Nervous homeowners on edge as mortgage rates hit highest level since 2016 with market fading fast
The latest Bank of England data found last week that net borrowing of mortgage debt by individuals decreased to £5.3bn in June, from £8bn in May.
Approvals for house purchases, an indicator of future borrowing, decreased to 63,700 in June, from 65,700 in May, which is below the 12-month pre-pandemic average up to February 2020 of 66,700.
Approvals for remortgaging, which only capture remortgaging with a different lender, decreased to 44,000 in June, from 47,200 in May.
The ‘effective’ interest rate – the actual interest rate paid – on newly drawn mortgages increased by 20 basis points to 2.15 per cent in June, effectively the highest since 2016.

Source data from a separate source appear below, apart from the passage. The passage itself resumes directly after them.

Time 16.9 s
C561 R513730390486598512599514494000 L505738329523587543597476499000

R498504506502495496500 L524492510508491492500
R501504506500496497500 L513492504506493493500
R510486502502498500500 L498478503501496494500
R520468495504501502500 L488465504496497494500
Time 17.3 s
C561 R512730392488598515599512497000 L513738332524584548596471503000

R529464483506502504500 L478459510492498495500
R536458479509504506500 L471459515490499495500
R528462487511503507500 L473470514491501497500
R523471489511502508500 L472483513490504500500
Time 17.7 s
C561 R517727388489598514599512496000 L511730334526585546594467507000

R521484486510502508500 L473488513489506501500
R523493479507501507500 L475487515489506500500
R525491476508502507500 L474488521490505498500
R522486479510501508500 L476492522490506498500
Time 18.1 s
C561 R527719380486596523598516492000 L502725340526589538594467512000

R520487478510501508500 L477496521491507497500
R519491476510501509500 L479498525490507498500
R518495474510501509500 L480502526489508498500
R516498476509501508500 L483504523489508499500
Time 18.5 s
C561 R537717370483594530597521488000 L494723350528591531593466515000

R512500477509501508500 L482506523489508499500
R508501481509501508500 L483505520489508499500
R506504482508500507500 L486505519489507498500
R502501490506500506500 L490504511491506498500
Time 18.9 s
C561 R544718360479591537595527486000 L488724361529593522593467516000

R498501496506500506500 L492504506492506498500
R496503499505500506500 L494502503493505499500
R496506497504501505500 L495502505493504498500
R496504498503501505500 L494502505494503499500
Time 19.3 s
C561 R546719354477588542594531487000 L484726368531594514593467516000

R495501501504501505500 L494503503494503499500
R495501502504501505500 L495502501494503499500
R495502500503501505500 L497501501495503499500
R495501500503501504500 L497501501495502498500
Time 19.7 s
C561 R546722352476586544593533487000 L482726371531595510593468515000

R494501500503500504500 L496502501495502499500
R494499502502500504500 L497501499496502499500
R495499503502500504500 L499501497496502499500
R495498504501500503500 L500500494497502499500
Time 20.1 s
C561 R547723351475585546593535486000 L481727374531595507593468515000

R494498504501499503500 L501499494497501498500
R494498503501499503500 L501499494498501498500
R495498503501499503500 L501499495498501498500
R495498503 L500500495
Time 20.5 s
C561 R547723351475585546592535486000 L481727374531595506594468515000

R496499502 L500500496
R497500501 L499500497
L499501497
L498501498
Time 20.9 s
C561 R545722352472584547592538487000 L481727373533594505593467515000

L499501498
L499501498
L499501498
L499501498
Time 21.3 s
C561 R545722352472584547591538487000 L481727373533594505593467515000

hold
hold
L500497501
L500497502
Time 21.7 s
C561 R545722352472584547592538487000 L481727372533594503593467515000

Discussing the figures with City A.M. this morning, Andrew Fisher, chief commercial officer at digital lending marketplace Freedom Finance, said: “Mortgage borrowing has remained incredibly resilient through the current economic headwinds.”
“But as rates continue to ratchet up and more people come to the end of their historically low fixed-term rates the market is becoming more challenging,” he added.
“The effective interest rate is now 2.15 per cent, its highest level since 2016.”
Andrew Fisher
“The effective interest rate is now 2.15 per cent, its highest level since 2016, which will pose increasing difficulties around affordability, particularly when combined with other significant pressures on household budgets like the soaring price of energy,” he noted.
“The latest Bank of England data already found that banks had cut back mortgage lending at the sharpest rate since the depths of the first lockdown amid fears of a recession.”
“For those who are coming to the end of their fixed-term, borrowers should move quickly and ensure they are shopping around to lock in the best rate they’re eligible for ahead of even higher rates and increasingly choppy financial waters,” Fisher concluded.